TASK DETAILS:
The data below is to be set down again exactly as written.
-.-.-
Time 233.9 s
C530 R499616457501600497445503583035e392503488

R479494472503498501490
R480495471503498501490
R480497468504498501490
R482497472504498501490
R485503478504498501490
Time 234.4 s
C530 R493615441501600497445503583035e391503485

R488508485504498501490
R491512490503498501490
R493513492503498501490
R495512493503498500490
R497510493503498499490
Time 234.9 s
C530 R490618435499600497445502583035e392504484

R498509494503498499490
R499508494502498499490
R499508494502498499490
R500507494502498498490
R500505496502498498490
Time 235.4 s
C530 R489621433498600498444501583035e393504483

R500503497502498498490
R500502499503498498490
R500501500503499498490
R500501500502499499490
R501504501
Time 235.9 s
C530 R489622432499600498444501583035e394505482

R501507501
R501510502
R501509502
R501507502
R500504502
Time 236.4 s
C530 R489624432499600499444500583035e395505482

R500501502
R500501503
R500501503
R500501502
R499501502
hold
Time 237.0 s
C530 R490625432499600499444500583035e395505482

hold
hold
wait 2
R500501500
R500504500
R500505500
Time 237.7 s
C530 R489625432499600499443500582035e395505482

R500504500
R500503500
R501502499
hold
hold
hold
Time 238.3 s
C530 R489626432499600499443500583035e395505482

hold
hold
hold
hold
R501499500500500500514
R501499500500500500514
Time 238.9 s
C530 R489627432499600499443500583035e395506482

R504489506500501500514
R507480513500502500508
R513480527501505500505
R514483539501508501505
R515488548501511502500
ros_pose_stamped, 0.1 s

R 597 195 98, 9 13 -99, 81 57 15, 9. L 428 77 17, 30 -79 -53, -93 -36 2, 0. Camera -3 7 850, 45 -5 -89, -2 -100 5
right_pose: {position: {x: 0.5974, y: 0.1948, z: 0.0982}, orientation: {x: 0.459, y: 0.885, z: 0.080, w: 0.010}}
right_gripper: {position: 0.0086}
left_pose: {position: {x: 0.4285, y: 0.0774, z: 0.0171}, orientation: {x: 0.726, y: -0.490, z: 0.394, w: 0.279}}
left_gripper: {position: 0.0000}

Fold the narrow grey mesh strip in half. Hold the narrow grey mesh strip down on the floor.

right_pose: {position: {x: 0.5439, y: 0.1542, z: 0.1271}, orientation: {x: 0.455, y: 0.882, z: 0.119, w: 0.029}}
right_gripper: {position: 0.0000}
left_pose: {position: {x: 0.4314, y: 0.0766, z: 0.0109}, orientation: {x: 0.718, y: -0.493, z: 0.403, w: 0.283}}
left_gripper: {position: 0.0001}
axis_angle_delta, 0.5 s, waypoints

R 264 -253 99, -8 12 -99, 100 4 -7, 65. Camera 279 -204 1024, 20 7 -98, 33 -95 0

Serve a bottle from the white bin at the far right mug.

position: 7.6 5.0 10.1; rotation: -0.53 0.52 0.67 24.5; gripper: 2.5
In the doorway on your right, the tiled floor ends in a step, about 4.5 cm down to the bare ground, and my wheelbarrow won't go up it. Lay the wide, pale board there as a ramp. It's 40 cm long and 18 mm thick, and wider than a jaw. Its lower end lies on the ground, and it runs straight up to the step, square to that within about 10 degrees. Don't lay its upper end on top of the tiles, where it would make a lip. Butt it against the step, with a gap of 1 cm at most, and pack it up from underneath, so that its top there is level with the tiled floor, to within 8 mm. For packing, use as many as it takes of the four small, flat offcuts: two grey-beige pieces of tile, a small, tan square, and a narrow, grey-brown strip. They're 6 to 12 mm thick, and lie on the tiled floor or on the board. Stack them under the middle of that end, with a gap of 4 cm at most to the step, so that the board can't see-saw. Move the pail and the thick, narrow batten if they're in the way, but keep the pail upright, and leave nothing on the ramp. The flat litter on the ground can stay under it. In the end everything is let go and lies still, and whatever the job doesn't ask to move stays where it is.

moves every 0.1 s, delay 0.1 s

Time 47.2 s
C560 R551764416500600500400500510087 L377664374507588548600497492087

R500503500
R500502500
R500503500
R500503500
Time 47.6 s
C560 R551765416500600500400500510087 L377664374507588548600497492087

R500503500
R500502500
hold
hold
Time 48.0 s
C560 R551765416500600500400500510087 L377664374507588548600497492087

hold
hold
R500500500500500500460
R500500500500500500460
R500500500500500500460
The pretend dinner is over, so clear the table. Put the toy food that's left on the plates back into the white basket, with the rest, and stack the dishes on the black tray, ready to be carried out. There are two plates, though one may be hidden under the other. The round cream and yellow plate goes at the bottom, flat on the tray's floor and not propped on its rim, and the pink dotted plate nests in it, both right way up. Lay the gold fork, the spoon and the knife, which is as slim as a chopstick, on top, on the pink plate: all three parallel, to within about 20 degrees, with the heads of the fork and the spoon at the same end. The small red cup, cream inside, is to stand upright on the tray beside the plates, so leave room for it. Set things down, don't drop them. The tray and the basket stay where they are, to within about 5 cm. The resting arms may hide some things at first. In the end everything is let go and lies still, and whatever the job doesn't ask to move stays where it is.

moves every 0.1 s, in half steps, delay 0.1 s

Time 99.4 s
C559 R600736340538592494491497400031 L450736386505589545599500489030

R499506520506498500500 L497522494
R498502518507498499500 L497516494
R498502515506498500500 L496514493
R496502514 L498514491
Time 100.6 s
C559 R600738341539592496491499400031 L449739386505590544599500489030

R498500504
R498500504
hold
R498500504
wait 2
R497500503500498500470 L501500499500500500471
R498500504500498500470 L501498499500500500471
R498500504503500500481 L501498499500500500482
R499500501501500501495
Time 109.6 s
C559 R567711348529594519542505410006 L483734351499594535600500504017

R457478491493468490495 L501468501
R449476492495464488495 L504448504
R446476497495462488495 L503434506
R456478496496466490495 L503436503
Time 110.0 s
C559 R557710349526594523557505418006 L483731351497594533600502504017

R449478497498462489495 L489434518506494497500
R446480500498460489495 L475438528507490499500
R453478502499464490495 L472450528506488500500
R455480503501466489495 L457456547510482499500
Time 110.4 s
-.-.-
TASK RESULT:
Time 233.9 s
C530 R499616457501600497445503583035e392503488

R479494472503498501490
R480495471503498501490
R480497468504498501490
R482497472504498501490
R485503478504498501490
Time 234.4 s
C530 R493615441501600497445503583035e391503485

R488508485504498501490
R491512490503498501490
R493513492503498501490
R495512493503498500490
R497510493503498499490
Time 234.9 s
C530 R490618435499600497445502583035e392504484

R498509494503498499490
R499508494502498499490
R499508494502498499490
R500507494502498498490
R500505496502498498490
Time 235.4 s
C530 R489621433498600498444501583035e393504483

R500503497502498498490
R500502499503498498490
R500501500503499498490
R500501500502499499490
R501504501
Time 235.9 s
C530 R489622432499600498444501583035e394505482

R501507501
R501510502
R501509502
R501507502
R500504502
Time 236.4 s
C530 R489624432499600499444500583035e395505482

R500501502
R500501503
R500501503
R500501502
R499501502
hold
Time 237.0 s
C530 R490625432499600499444500583035e395505482

hold
hold
wait 2
R500501500
R500504500
R500505500
Time 237.7 s
C530 R489625432499600499443500582035e395505482

R500504500
R500503500
R501502499
hold
hold
hold
Time 238.3 s
C530 R489626432499600499443500583035e395505482

hold
hold
hold
hold
R501499500500500500514
R501499500500500500514
Time 238.9 s
C530 R489627432499600499443500583035e395506482

R504489506500501500514
R507480513500502500508
R513480527501505500505
R514483539501508501505
R515488548501511502500
ros_pose_stamped, 0.1 s

R 597 195 98, 9 13 -99, 81 57 15, 9. L 428 77 17, 30 -79 -53, -93 -36 2, 0. Camera -3 7 850, 45 -5 -89, -2 -100 5
right_pose: {position: {x: 0.5974, y: 0.1948, z: 0.0982}, orientation: {x: 0.459, y: 0.885, z: 0.080, w: 0.010}}
right_gripper: {position: 0.0086}
left_pose: {position: {x: 0.4285, y: 0.0774, z: 0.0171}, orientation: {x: 0.726, y: -0.490, z: 0.394, w: 0.279}}
left_gripper: {position: 0.0000}

Fold the narrow grey mesh strip in half. Hold the narrow grey mesh strip down on the floor.

right_pose: {position: {x: 0.5439, y: 0.1542, z: 0.1271}, orientation: {x: 0.455, y: 0.882, z: 0.119, w: 0.029}}
right_gripper: {position: 0.0000}
left_pose: {position: {x: 0.4314, y: 0.0766, z: 0.0109}, orientation: {x: 0.718, y: -0.493, z: 0.403, w: 0.283}}
left_gripper: {position: 0.0001}
axis_angle_delta, 0.5 s, waypoints

R 264 -253 99, -8 12 -99, 100 4 -7, 65. Camera 279 -204 1024, 20 7 -98, 33 -95 0

Serve a bottle from the white bin at the far right mug.

position: 7.6 5.0 10.1; rotation: -0.53 0.52 0.67 24.5; gripper: 2.5
In the doorway on your right, the tiled floor ends in a step, about 4.5 cm down to the bare ground, and my wheelbarrow won't go up it. Lay the wide, pale board there as a ramp. It's 40 cm long and 18 mm thick, and wider than a jaw. Its lower end lies on the ground, and it runs straight up to the step, square to that within about 10 degrees. Don't lay its upper end on top of the tiles, where it would make a lip. Butt it against the step, with a gap of 1 cm at most, and pack it up from underneath, so that its top there is level with the tiled floor, to within 8 mm. For packing, use as many as it takes of the four small, flat offcuts: two grey-beige pieces of tile, a small, tan square, and a narrow, grey-brown strip. They're 6 to 12 mm thick, and lie on the tiled floor or on the board. Stack them under the middle of that end, with a gap of 4 cm at most to the step, so that the board can't see-saw. Move the pail and the thick, narrow batten if they're in the way, but keep the pail upright, and leave nothing on the ramp. The flat litter on the ground can stay under it. In the end everything is let go and lies still, and whatever the job doesn't ask to move stays where it is.

moves every 0.1 s, delay 0.1 s

Time 47.2 s
C560 R551764416500600500400500510087 L377664374507588548600497492087

R500503500
R500502500
R500503500
R500503500
Time 47.6 s
C560 R551765416500600500400500510087 L377664374507588548600497492087

R500503500
R500502500
hold
hold
Time 48.0 s
C560 R551765416500600500400500510087 L377664374507588548600497492087

hold
hold
R500500500500500500460
R500500500500500500460
R500500500500500500460
The pretend dinner is over, so clear the table. Put the toy food that's left on the plates back into the white basket, with the rest, and stack the dishes on the black tray, ready to be carried out. There are two plates, though one may be hidden under the other. The round cream and yellow plate goes at the bottom, flat on the tray's floor and not propped on its rim, and the pink dotted plate nests in it, both right way up. Lay the gold fork, the spoon and the knife, which is as slim as a chopstick, on top, on the pink plate: all three parallel, to within about 20 degrees, with the heads of the fork and the spoon at the same end. The small red cup, cream inside, is to stand upright on the tray beside the plates, so leave room for it. Set things down, don't drop them. The tray and the basket stay where they are, to within about 5 cm. The resting arms may hide some things at first. In the end everything is let go and lies still, and whatever the job doesn't ask to move stays where it is.

moves every 0.1 s, in half steps, delay 0.1 s

Time 99.4 s
C559 R600736340538592494491497400031 L450736386505589545599500489030

R499506520506498500500 L497522494
R498502518507498499500 L497516494
R498502515506498500500 L496514493
R496502514 L498514491
Time 100.6 s
C559 R600738341539592496491499400031 L449739386505590544599500489030

R498500504
R498500504
hold
R498500504
wait 2
R497500503500498500470 L501500499500500500471
R498500504500498500470 L501498499500500500471
R498500504503500500481 L501498499500500500482
R499500501501500501495
Time 109.6 s
C559 R567711348529594519542505410006 L483734351499594535600500504017

R457478491493468490495 L501468501
R449476492495464488495 L504448504
R446476497495462488495 L503434506
R456478496496466490495 L503436503
Time 110.0 s
C559 R557710349526594523557505418006 L483731351497594533600502504017

R449478497498462489495 L489434518506494497500
R446480500498460489495 L475438528507490499500
R453478502499464490495 L472450528506488500500
R455480503501466489495 L457456547510482499500
Time 110.4 s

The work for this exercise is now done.